Freitag, 4. März 2011 13:03 Uhr
Mieter müssen eine Mieterhöhung nach einer Modernisierung auch dann in Kauf nehmen, wenn der Vermieter die Baumaßnahmen nicht vorher angekündigt hat.
Das entschied der Bundesgerichtshof (BGH) in einem am 2. März 2011 verkündeten Urteil. Das Gesetz sieht zwar eine Pflicht zur Ankündigung von Modernisierungsmaßnahmen vor.

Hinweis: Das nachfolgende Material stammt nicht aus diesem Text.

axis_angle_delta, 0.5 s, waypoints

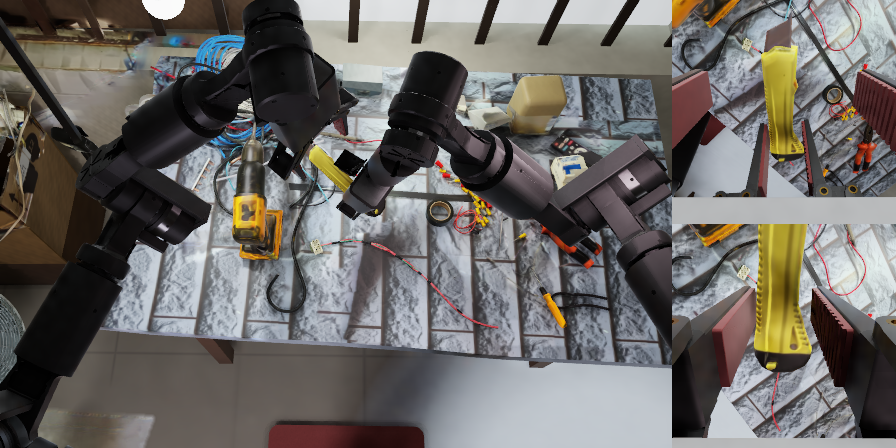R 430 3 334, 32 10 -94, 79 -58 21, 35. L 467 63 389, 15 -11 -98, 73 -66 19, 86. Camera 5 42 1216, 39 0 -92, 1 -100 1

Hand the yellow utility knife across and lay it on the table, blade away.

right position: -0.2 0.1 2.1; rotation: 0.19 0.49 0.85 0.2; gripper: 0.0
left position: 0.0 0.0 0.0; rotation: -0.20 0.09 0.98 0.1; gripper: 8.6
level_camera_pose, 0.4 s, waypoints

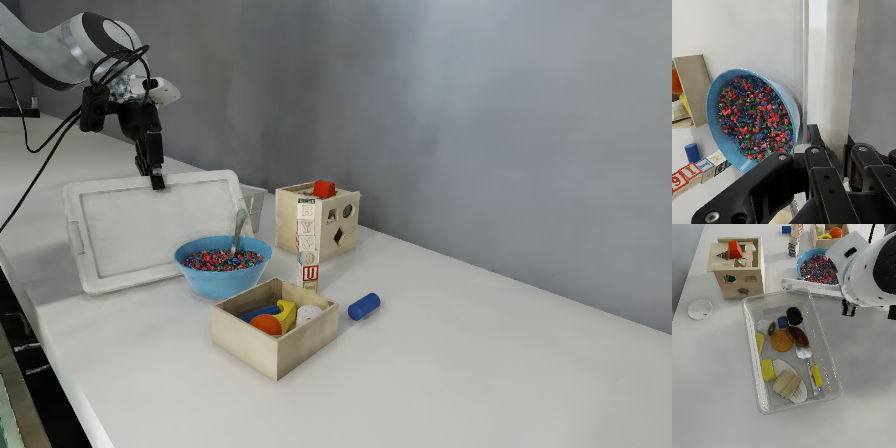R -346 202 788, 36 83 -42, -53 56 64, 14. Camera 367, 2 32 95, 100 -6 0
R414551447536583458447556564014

Diese Pflicht solle es jedoch dem Mieter nur ermöglichen, sich auf Bauarbeiten einzustellen und gegebenenfalls die Wohnung zu kündigen, so der BGH. Es sei hingegen nicht Zweck der Vorschrift, das Recht zur Mieterhöhung einzuschränken.

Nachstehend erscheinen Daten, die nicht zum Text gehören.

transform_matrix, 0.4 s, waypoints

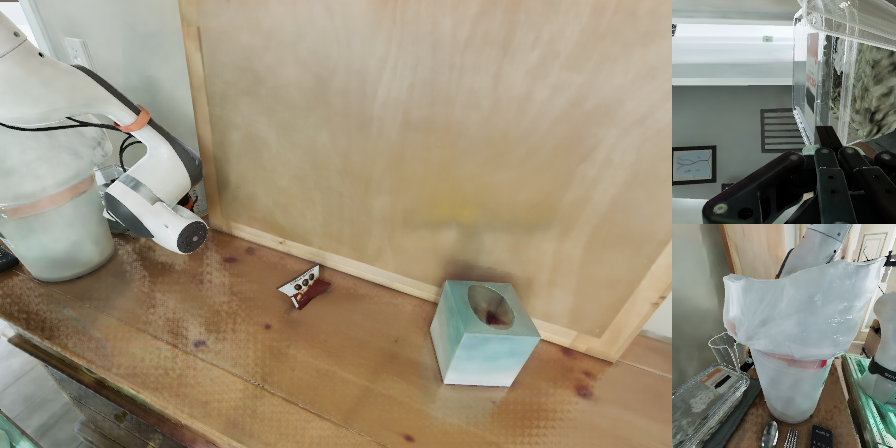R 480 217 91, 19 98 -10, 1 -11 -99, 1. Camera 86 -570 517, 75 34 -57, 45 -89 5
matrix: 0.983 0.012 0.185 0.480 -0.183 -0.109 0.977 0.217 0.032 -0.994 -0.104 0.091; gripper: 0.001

Die Rechte der Mieter seien mit diesem Urteil stark eingeschränkt worden, kritisiert Ulrich Ropertz vom Deutschen Mieterbund (DBM) in Berlin die Entscheidung. Mieter hätten damit kaum noch die Möglichkeit, sich gegen eine Modernisierungsmaßnahme außerhalb ihrer Wohnung und die damit verbundene Mieterhöhung zu wehren, sagt Ropertz. Wirksam wehren könnten sie sich nur noch gegen Maßnahmen innerhalb ihrer Wohnung. «Selbst wenn die Ankündigung auf dem Tisch liegt, muss ich in diesem Fall die Handwerker nicht reinlassen», erläutert Ropertz. Bei Maßnahmen außerhalb der Wohnung sei das nun nicht mehr möglich.
Im konkreten Fall hatte die 86-jährige Mieterin einer Wohnung im zweiten Stock eines Hauses in Berlin dem geplanten Einbau eines Aufzugs widersprochen. Daraufhin hatte der Vermieter seine Modernisierungsankündigung zurückgezogen, den Fahrstuhl aber dann ohne nochmalige Ankündigung trotzdem einbauen lassen. Anschließend erhöhte er wegen der entstandenen Kosten die Grundmiete für die Wohnung von 338,47 Euro um 120,78 Euro. Der BGH setzte seine frühere Rechtsprechung fort und erklärte die Mieterhöhung für zulässig.